A modern rewriting of APT focusing on parallelism, speed, "Ports-like" source builds, and microarchitectural-specific distribution. It was introduced during SprezzOS 2 development.

Current components

  • raptorial-file(1): An apt-file(1) clone
  • rapt-show-versions(1): An apt-show-versions(1) clone
  • rapt-parsechangelog(1): A dpkg-parsechangelog(1) clone

Transcluded Project Documentation



by Nick Black (dankamongmen@gmail.com)

[![Build Status](https://drone.dsscaw.com:4443/api/badges/dankamongmen/raptorial/status.svg)](https://drone.dsscaw.com:4443/dankamongmen/raptorial)


Raptorial \Rap*to"ri*al\ (r[a^]p*t[=o]"r[i^]*al), a. (Zool.)
* (a) Rapacious; living upon prey
* (b) Adapted for seizing prey
(from The Collaborative International Dictionary of English v.0.48)

Raptorial is a backwards-compatible, drop-in replacement for a collection of
tools making up the "APT ecosystem." By unifying a number of tools in one code
base, it is hoped that performance, documentation, and testing will be
improved, and that a saner interface to APT actions will be presented to
developers. An emphasis will be put on making effective use of parallel
resources, whether they be disks or CPUs. It makes no use of on-disk cached
representations of its primary datastore: all data is present exactly one time
in the filesystem. It requires no tmpfiles, and indeed never writes to disk.

Components include:

* libraptorial. A redesigned interface around APT facilitating rich,
	high-performance client applications.
* rapt-show-versions. A drop-in, high-performance replacement for
	apt-show-versions, making use of libraptorial.
* raptorial-file. A drop-in, high-performance replacement for apt-file,
	making use of libraptorial.
* rapt-parsechangelog: A drop-in, high-performance replacement for
	dpkg-parsechangelog, making use of libraptorial.

I might possibly add:

* librapt. A drop-in, high-performance replacement for libapt, implemented
	as a wrapper around libraptorial.
* rapt-get. A drop-in, high-performance replacement for apt-get, making use
	of libraptorial.
* raptitude. An ncurses-based package manager, similar in spirit to (but not
	a drop-in replacement for) aptitude.

## Requirements

Required components ought be detected or explicitly not detected by the
Autotools configure script. You'll need:

* A C compiler plus CMake
* POSIX threads
* Libblossom (https://github.com/dankamongmen/libblossom)
* zlib (http://www.zlib.net/)

Raptorial ought build on any platform capable of running libblossom, which
(right now) means just about any POSIX platform.

## Building

Run `cmake && make && make install`.

## UI-visible divergences from preexisting APT tools

### Regular expressions / "pattern searches"

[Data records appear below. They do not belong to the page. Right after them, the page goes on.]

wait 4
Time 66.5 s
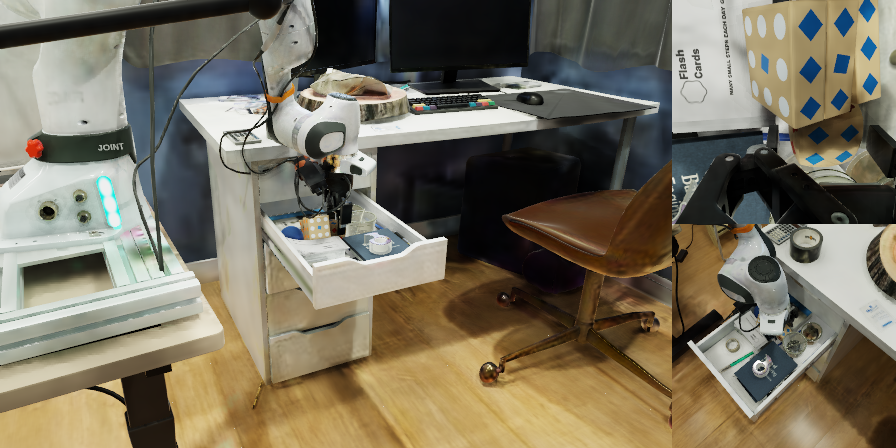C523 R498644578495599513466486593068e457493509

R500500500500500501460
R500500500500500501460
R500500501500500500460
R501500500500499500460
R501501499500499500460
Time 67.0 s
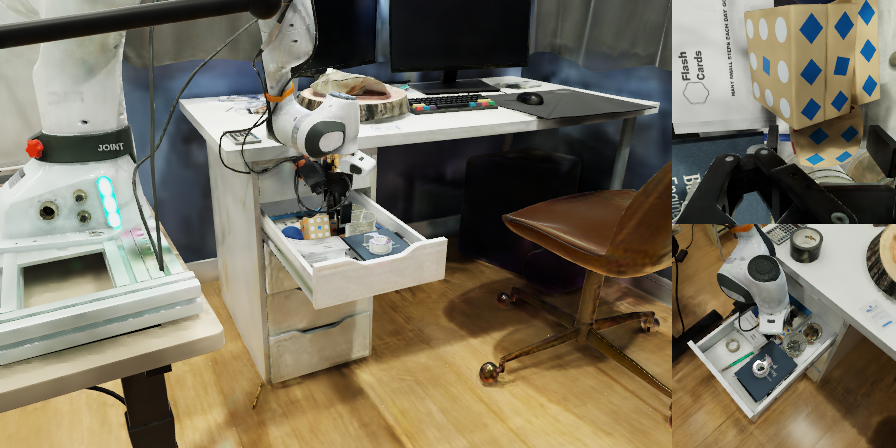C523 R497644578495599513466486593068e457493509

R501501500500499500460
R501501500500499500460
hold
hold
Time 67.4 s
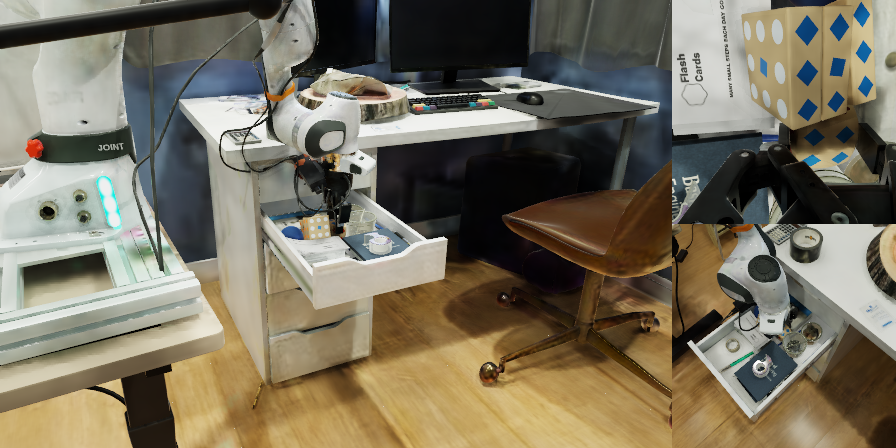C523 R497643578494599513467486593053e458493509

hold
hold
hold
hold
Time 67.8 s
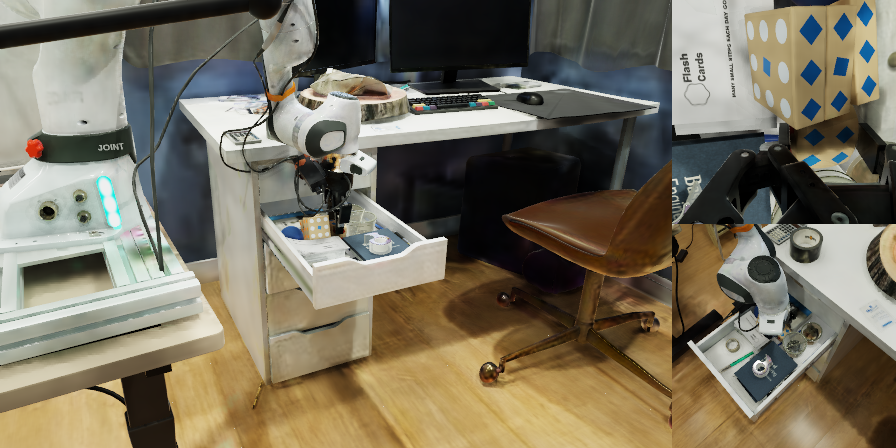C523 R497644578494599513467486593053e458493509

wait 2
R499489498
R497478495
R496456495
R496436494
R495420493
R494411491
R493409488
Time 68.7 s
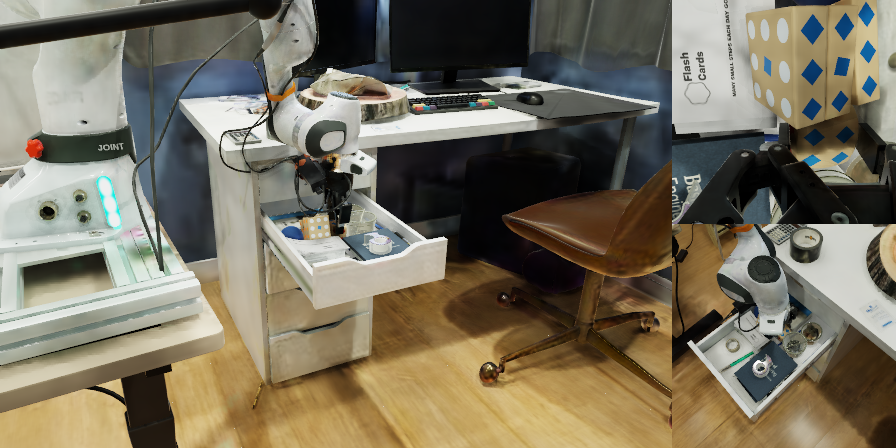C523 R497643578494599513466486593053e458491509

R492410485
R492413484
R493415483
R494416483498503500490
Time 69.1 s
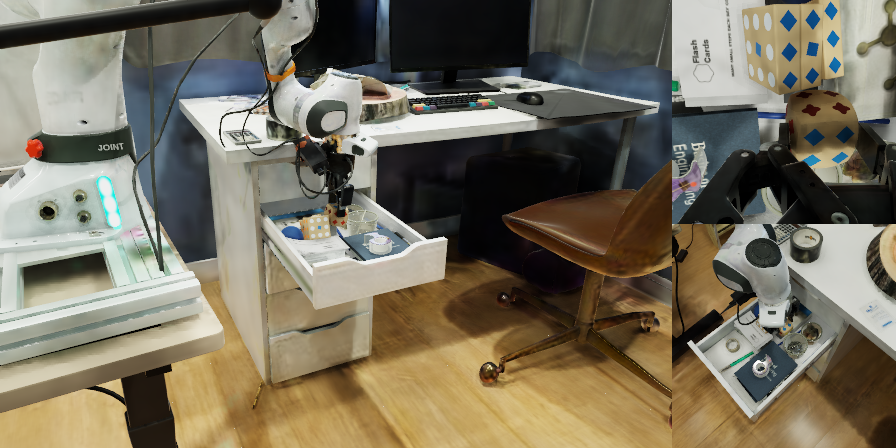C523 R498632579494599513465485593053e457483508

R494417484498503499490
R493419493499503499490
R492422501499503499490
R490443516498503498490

* The variations of regular expression admitted by the different tools are
  collapsed to a single, reduced definition. A search pattern is composed of:
	* Legal characters for the range of the search (usually alphanums + '_'),
	* Kleene closure ('*'),
	* Union ('|'),
	* Left bound ('^')
	* Right bound ('$')
	* Nested pairs of parentheses ('(' + ')')

### rapt-show-versions(1) vs apt-show-versions(1)

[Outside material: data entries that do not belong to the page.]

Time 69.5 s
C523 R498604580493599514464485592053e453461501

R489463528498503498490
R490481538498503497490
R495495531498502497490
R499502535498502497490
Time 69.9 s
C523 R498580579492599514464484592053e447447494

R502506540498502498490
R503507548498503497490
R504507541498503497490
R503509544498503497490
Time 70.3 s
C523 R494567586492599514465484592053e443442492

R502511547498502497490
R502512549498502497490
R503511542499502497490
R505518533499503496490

* neither requires nor makes use of the apt-show-versions(1) cache.
  The -i/--initialize option is neither required nor supported.
* does not support the -p/--package option; it was syntactic sugar.
  Simply provide a package specification as an argument.
* does not support the -r/--regex nor -R/--regex-all options; they were
  syntactic sugar. Simply provide a regular expression to use it for search.
* does not support the -v/--verbose option. It does not appear to work in
  apt-show-versions(1) anyway.

These options might be added for backwards compatibility, but there are no
plans to do so currently.

### raptorial-file(1) vs apt-file(1)

* neither requires nor makes use of the apt-file(1) cache.
  The -c/--cache option is neither required nor supported.
* does not support the -x/--regexp options; they were syntactic sugar. Simply
  provide a regular expression to use it for search.
* $HOME/.cache/apt-file is no longer checked by default for non-root users.
  simply use -c explicitly to use a directory other than the systemwide
  default /var/cache/apt/apt-file. this eliminates a class of pathological
  problems (i.e., partially broken user cache with working system cache).
* -F/--fixed-string is not supported. it only applied to -r/--regex-style
  searches in the old apt-file(1). raptorial-file(1) always matches the content
  text against the search terms for any presence. to require a full match,
  use '^term$'.

### rapt-parsechangelog (1) vs dpkg-parsechangelog

* the -L and -F options (alternative parsers) are not currently supported,
  and probably won't be.

## Design

### Threading

Significant effort has gone into making Raptorial perform well on a wide
variety of machines. Even on a single core, Raptorial's use of threads can
improve performance (relative to an unthreaded, synchronous I/O system), due to
disk requests being scheduled earlier. The libblossom library is used to
automatically scale to various architectures. Generally, Raptorial will not
have more threads ready to run than there are processors in the system.

### List lexing

If we need data from both the status file and the package lists, we lex the
status file first, to provide a set of anchors with which we can associate the
package list elements. The two are serialized so that package list lexing
needn't lock this common data structure while searching in it. The package
lists within a directory are lexed in parallel, and the lists themselves will
ideally also be chunked and lexed in parallel (they're not right now,
because libblossom doesn't allow hierarchal blossoms. See [bug #698][b698]).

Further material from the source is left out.